Let’s dive right into some proof-of-concept code for this vulnerability, and see what makes it so astonishing:

Figure 1 - Annotated PoC

Figure 1 shows the proof-of-concept together with some annotations indicating the order of operations. The main action begins in step 3 with the invocation of setRemoteCandidates. This API expects a JavaScript array. As noted in Figure 1, things go awry during iteration through this array. Upon access of arr2[1], the getter method executes (steps 4-5), and this script is able to release the memory used by the object that arr2[0] originally referred to. The script then reclaims and overwrites the memory with attacker-specified data (step 5). The crash occurs when setRemoteCandidates continues executing and attempts to access the object originally referred to by arr2[0].
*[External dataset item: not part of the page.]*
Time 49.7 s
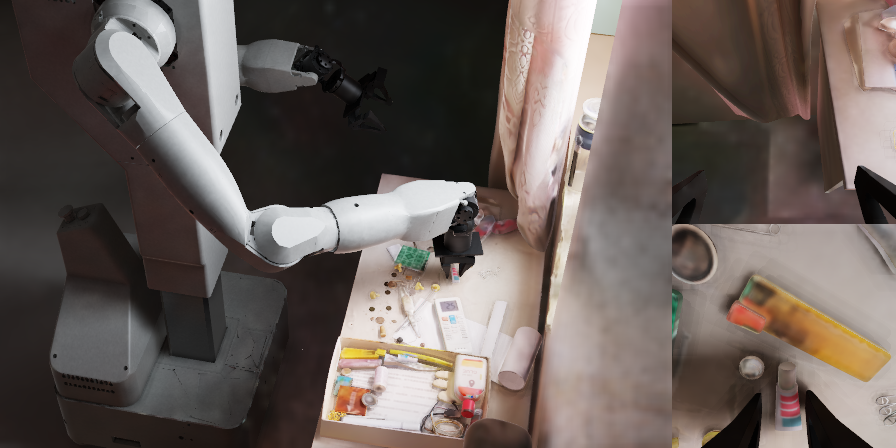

To complete this picture, we will need to understand a bit more of what happens under the hood when setRemoteCandidates processes its parameter. Its operation is as follows:

      1 - Create an internal array structure called a CModernArray<>.
      2 - Iterate over arr2. For each element, get a pointer to the element and add it to the CModernArray<>.
      3 - Iterate over the CModernArray<> and process each JavaScript object in turn.

CModernArray<> is a C++ class defined in edgehtml.dll. Crucially, it stores its data in a buffer allocated from the MemGC heap. To recap and summarize the operation of this proof-of-concept: edgehtml.dll iterates over arr2. In doing so, it first copies arr2[0] to a MemGC-controlled buffer belonging to a CModernArray<>. Then, when accessing arr2[1], the JavaScript object that was already copied from arr2[0] gets freed and reclaimed, even though an outstanding pointer is present in the CModernArray<>. The crash occurs when retrieving this pointer from index 0 of the CModernArray<>.

Taking all this information together, we can now appreciate how incredible it is that there is a vulnerability here at all. Throughout the process, all objects involved (JavaScript arrays, etc.) are allocated on the MemGC heap. Furthermore, all pointers to those objects are stored within MemGC-allocated arrays and buffers. How, then, could a UAF arise? A UAF of this sort is precisely what MemGC is supposed to prevent. MemGC is designed to be aware of all pointers present within the MemGC heap, so that no MemGC allocation can be freed while a pointer still exists. Within the realm of MemGC heap allocations, MemGC is supposed to be all-knowing and all-seeing. Why, then, does MemGC not detect the fact that there is an outstanding pointer present in the CModernArray<>?

Why, indeed.

I will now let you in on a dread secret.

There is no such thing as “the MemGC heap”.

There are two MemGC heaps.

And they don’t have visibility into one another’s allocations.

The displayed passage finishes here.